On December 24 the shooting began to slow down and then stopped altogether. No orders were given. Combatants simply stopped shooting at one another. In the early evening British troops were startled to see Christmas trees with lighted candles on the parapets of the German trench. In one spot, a German voice called out: “A gift is coming now.” The British dove for cover, expecting a grenade. What came across was a boot filled with sausages. The British troops responded by sending a plum pudding and a greeting card from the king.
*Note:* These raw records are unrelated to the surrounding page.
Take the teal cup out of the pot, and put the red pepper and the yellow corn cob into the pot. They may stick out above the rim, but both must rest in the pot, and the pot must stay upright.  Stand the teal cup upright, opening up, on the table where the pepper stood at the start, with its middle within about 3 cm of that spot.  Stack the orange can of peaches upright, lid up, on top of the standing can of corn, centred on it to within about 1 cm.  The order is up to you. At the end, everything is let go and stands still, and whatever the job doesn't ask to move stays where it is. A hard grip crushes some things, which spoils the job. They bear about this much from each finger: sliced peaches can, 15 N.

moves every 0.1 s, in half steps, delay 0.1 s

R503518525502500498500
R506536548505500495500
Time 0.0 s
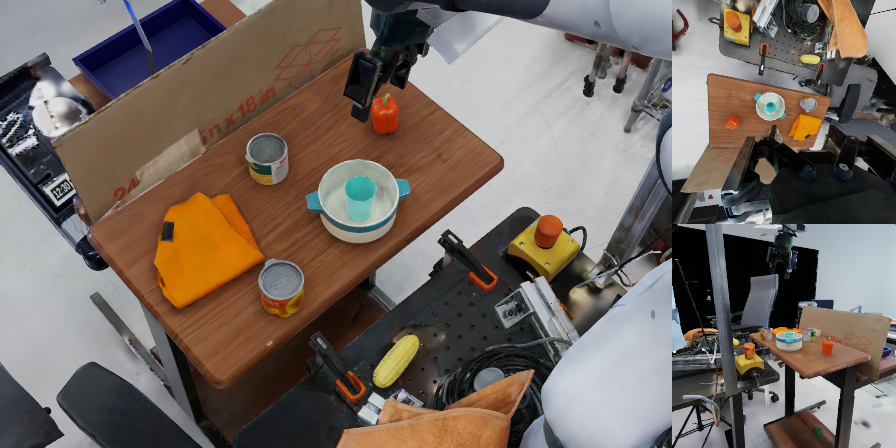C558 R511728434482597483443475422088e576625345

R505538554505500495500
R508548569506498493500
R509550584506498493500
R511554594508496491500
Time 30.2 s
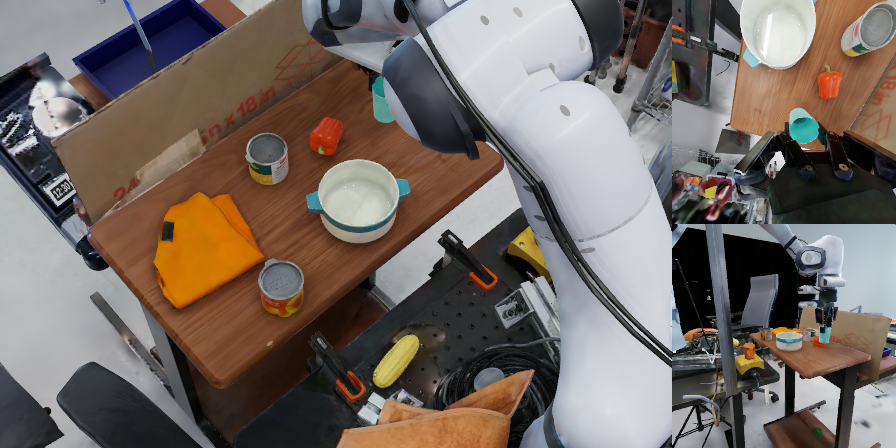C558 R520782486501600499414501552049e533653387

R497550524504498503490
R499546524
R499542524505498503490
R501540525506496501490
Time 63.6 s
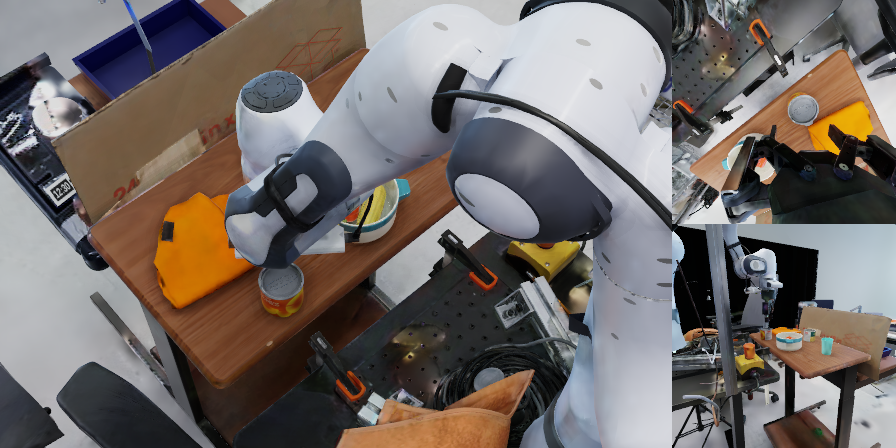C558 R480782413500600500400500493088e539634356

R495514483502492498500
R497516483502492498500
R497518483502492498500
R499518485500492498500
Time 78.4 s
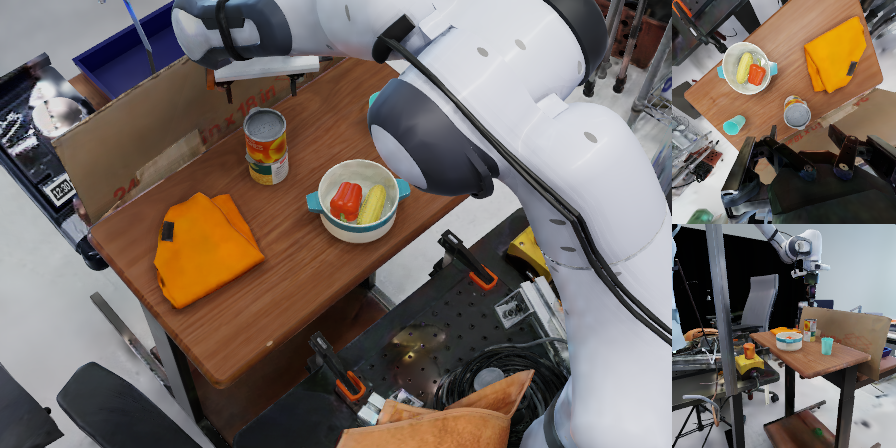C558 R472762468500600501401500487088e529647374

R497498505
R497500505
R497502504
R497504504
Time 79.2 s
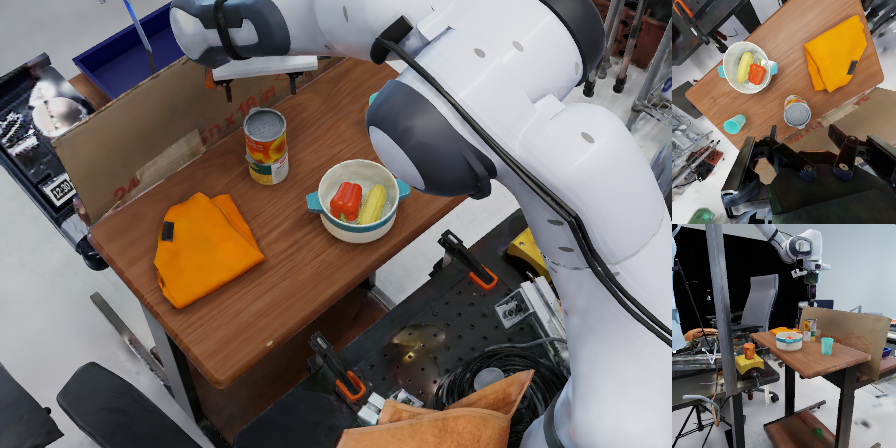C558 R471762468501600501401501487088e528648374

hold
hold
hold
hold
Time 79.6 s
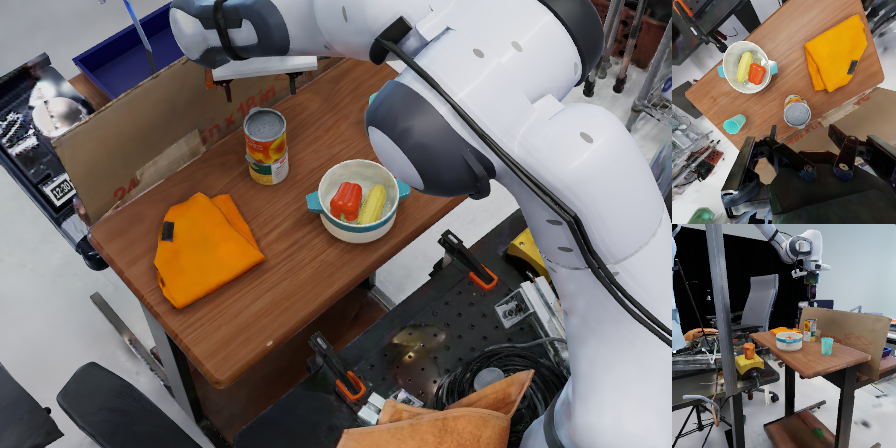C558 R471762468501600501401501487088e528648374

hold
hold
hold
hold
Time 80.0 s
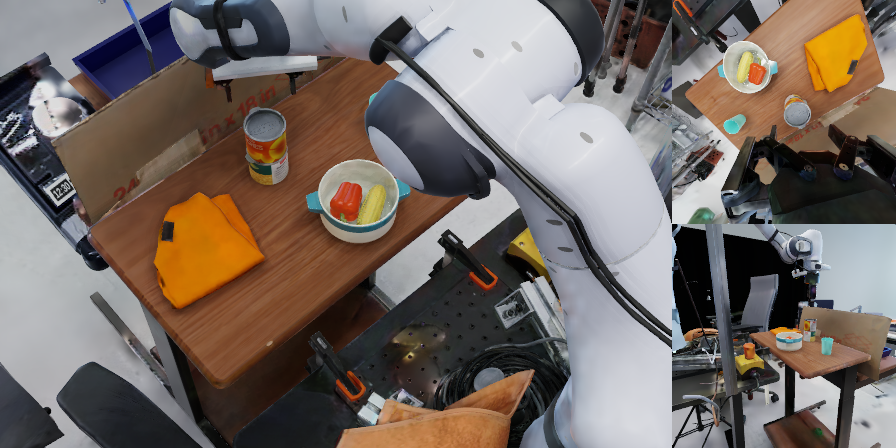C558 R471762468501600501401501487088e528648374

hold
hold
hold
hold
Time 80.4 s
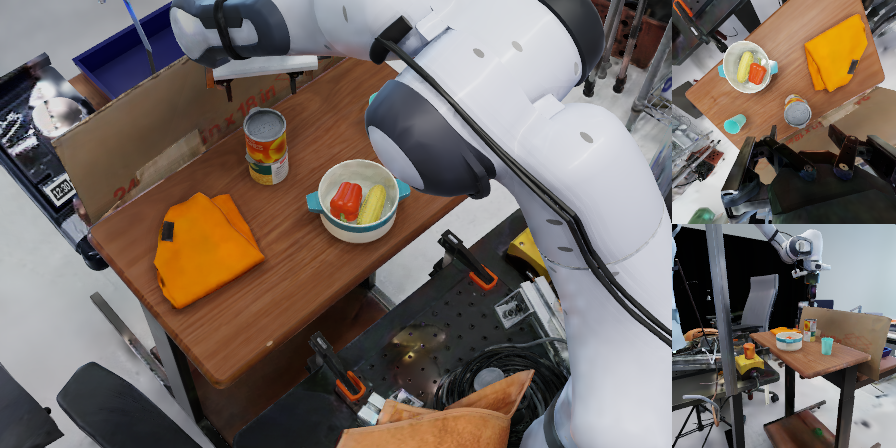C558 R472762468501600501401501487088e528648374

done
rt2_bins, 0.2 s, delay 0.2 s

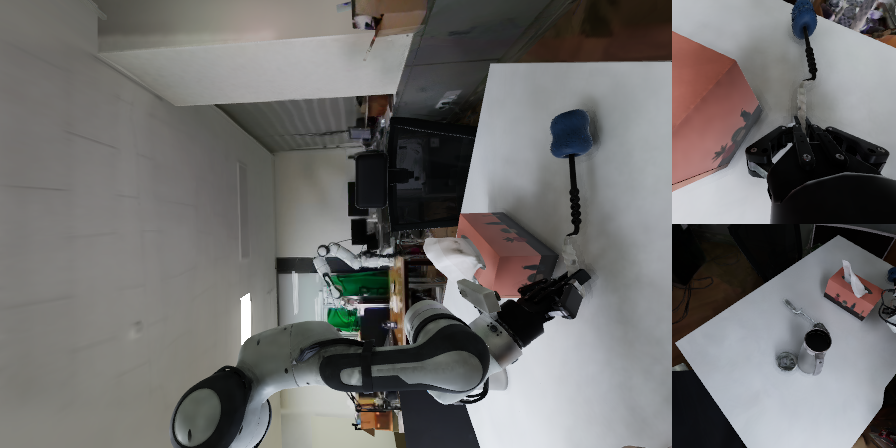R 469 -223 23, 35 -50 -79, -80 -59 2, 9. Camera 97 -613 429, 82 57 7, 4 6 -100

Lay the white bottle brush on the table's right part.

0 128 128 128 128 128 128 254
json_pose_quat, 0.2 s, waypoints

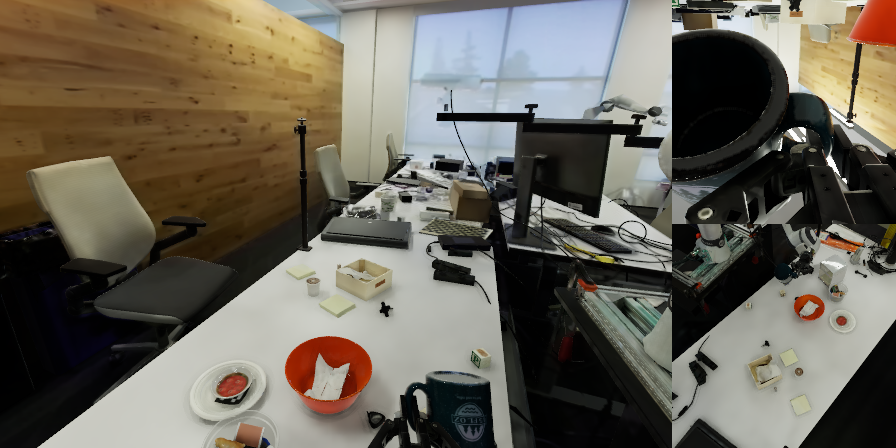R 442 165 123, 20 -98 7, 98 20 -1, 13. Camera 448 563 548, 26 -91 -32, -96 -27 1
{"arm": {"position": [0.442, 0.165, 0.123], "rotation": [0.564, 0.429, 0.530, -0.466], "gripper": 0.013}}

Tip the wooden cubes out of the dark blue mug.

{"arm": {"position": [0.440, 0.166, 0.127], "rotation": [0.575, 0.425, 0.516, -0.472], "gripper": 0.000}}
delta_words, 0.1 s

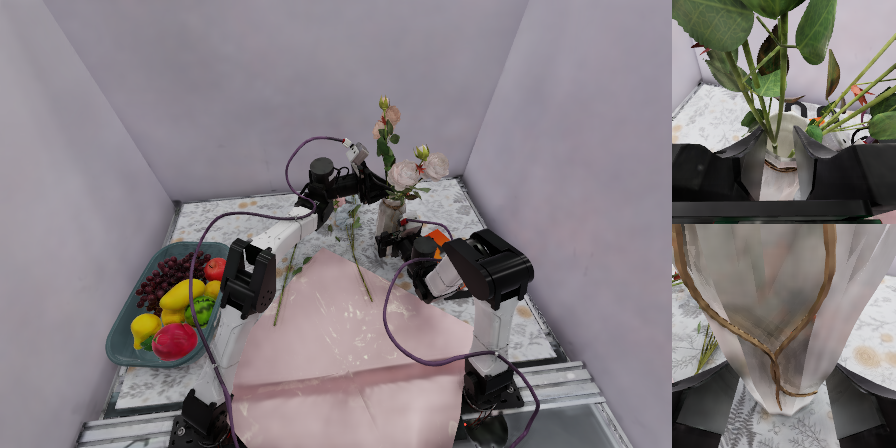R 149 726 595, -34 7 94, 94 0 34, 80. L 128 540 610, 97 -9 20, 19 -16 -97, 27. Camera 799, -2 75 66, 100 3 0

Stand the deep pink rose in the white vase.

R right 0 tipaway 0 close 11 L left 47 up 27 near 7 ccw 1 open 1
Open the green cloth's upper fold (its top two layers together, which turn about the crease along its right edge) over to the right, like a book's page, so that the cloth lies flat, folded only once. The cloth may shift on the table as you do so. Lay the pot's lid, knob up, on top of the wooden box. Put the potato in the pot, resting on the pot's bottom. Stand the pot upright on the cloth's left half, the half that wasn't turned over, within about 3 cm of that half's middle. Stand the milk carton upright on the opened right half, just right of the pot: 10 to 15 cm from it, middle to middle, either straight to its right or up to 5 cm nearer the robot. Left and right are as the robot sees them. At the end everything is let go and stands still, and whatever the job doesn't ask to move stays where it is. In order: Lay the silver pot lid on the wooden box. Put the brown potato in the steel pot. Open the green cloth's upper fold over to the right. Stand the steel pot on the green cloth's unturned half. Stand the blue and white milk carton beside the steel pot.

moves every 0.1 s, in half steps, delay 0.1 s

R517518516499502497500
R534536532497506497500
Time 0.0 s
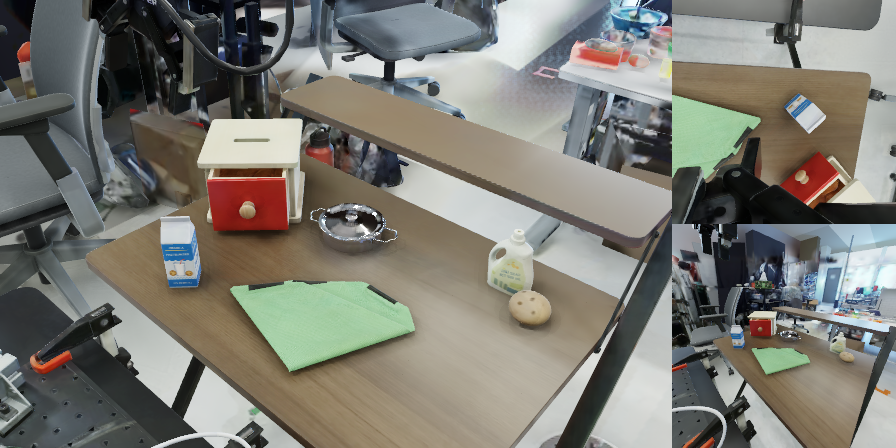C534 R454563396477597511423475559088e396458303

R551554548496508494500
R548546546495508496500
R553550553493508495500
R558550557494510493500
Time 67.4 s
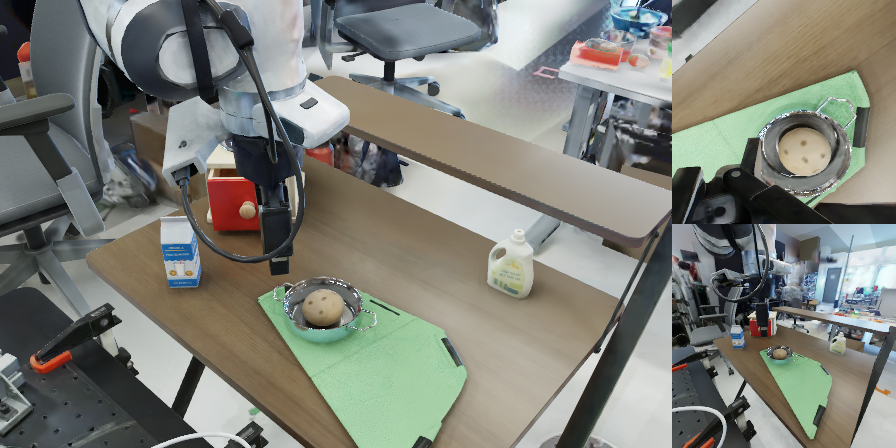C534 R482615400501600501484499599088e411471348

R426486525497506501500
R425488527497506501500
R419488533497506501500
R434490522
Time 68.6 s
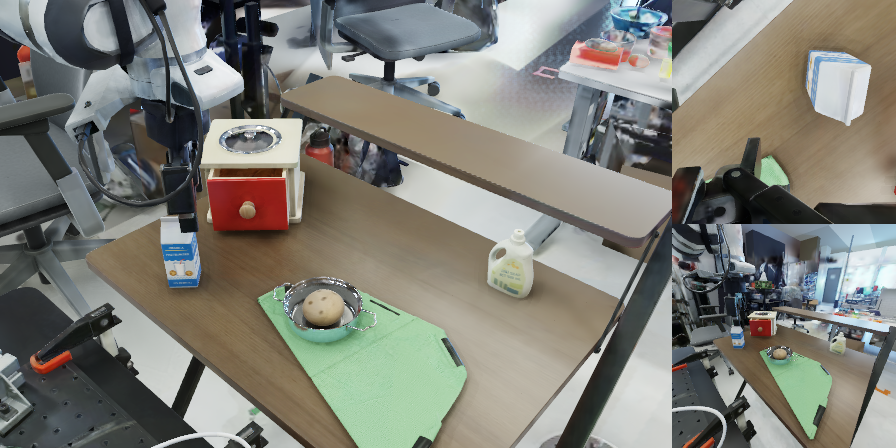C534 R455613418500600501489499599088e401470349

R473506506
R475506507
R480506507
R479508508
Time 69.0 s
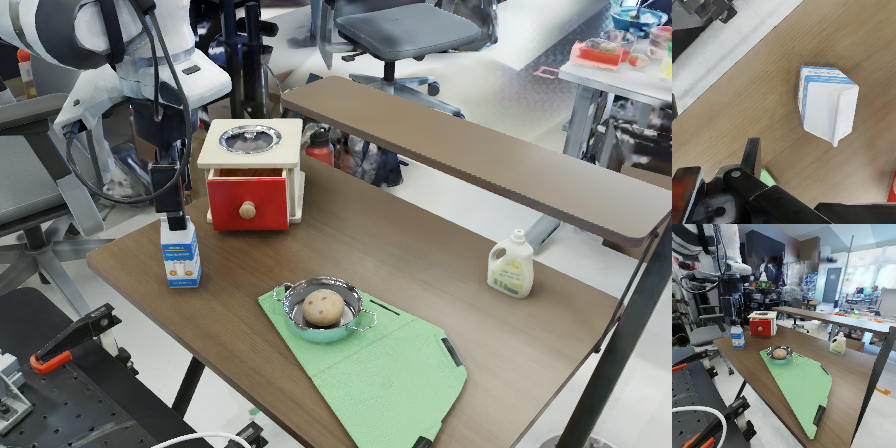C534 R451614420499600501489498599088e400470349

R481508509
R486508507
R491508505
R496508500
Then singing started: patriotic and military songs at first, followed by applause from the opposite trench. Then, breaking an eerie silence, the Germans sang “Stille Nacht, Heilige Nacht,” and the British joined in, all up and down the front, on “Silent Night, Holy Night.”
On Christmas Day opposing troops ventured out to extend greetings, awkward handshakes, and small gifts. In several places soccer games were played.
After a week or so the shooting resumed, and there were 6,000 deaths each day for the next 46 months.
Stanley Weintraub recounts this incident in Silent Night: The Story of the World War I Christmas Truce. He reflects: “The Christmas Truce has lingered strikingly in the memory . . . [it] remains a potent symbol of stubborn humanity within us.”
The Christmas truce is almost too good to be true, and yet it is no more unrealistic than the angel announcing that a newborn baby is the Savior. And it is no more naive than our faith that the birth means that peace is always possible, and even close at hand.